Poddy CEO’su Cüneyt Göktürk markaların podcast’e yaptıkları yatırımın dijital ve sosyal medya rakamlarının çok gerisinde olmasının tesadüf olmadığını söylüyor ve ekliyor.
“Markalar yatırım yaptıkları medya ile hedefledikleri kitle arasında doğru bir bağ kurma peşinde. Bu, sosyal medya ve dijitalde mümkünken şu anda yoğun olarak kullanılan podcast oynatıcıları ne yazık ki markaların ve üreticilerin dinleyiciler ile bağ kurmalarına imkân vermiyor, Poddy ile başta bunu sağlıyoruz. Dinleyici dinlediği içerikle bağ kurabiliyor, beğeniyor, listesine ekliyor, yorumunu anında yazıyor, aynı içerikle dilerse kendi içeriğini üretiyor hatta ürün yerleştirmeyi dinleyip merak ederse doğrudan ürünü satın almaya bile gidebiliyor. Bunu bir podcast’te yapabiliyor olmak sizce de çılgınca değil mi? İşte tüm bu araçlar ve zenginlikleri podcast medyasında kullanabiliyor olmak bu medyanın da çok farklı noktalara gitmesini sağlayacağını düşünüyoruz bu yüzden podcast ölse bile artık Poddy var diyebileceğimiz bir dönem belki de bizi bekliyor.”
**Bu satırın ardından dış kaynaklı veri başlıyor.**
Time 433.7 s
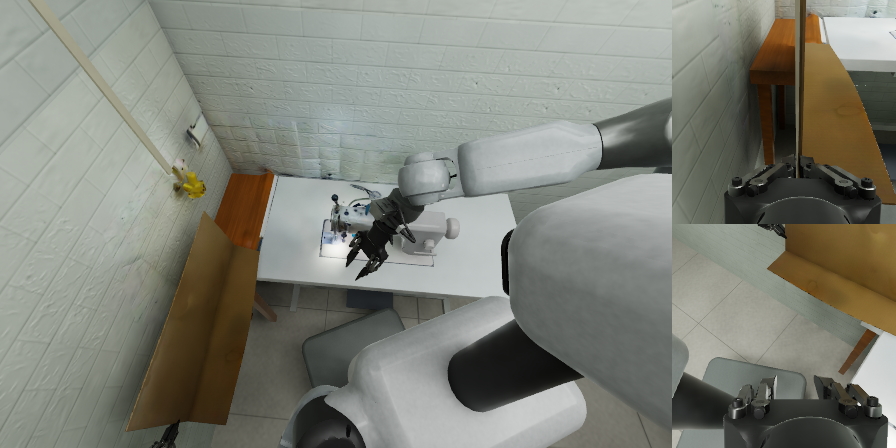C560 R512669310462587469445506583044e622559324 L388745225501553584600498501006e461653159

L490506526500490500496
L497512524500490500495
Tüm bunları hayata geçirerek Türkiye’de ve dünyada ilk kez kullanan marka L’Oréal Paris cilt bakım markasının grup ürün müdürü Pırıl Metin‘nin bu deneyime ilişkin yorumları ise şöyle:
“Sektöre öncülük eden ve inovatif çözümleri her alanda deneyimlemeye çalışan dünyanın 1 numaralı güzellik markası olarak Poddy ile ilk kez gerçekleştirdiğimiz bu iş birliği ile, podcasti bir sosyal medya içeriği gibi reklamlayabilmeyi ilk kez denemek bizim için de çok heyecan verici. Hem markamız adına podcast medyasına ilişkin birçok farklı araç sunması hem de diğer platformlardan farklı olarak analitik temelli bir iş birliği olması, podcast’e yaptığımız yatırımı daha efektif kılıyor. Biz bu iş birliğini bu senenin en çok ses getiren ve yaza damgasını vuran L’Oréal Paris Revitalift Clinical çok yüksek korumalı güneş kremi ile gerçekleştirmek istedik. Çok farklı markaların özellikle bu dönemlerde yoğun iletişim yaptığı güneş kremi pazarında, L’Oréal Paris çok yüksek korumalı güneş kremi uzman ve bilimsel formülasyonu ile zaten ayrışan bir noktada yer alıyor. Bizler de pazara getirdiğimiz güçlü inovasyonu kullanıcılara güneşin zararlı etkilerinden korunmanın önemiyle beraber anlatmak istedik. Çünkü güneş sadece cildin erken yaşlanması, leke oluşumunda değil, aynı zamanda cilt kanseri gibi ciddi etkilere sahip bir etmen olduğu için çok yüksek korumalı güneş kremiyle kendimizi her gün korumamız gerekiyor. Bu podcast ile de herkesin kendi değerlerini yarattığı, kendine yatırım yaptığı alanları anlatırken cildimize bakmanın öneminin uzun vadeli bir yatırım olduğunu doğal bir entegrasyon ile dinleyicilere hatırlatmak istedik.”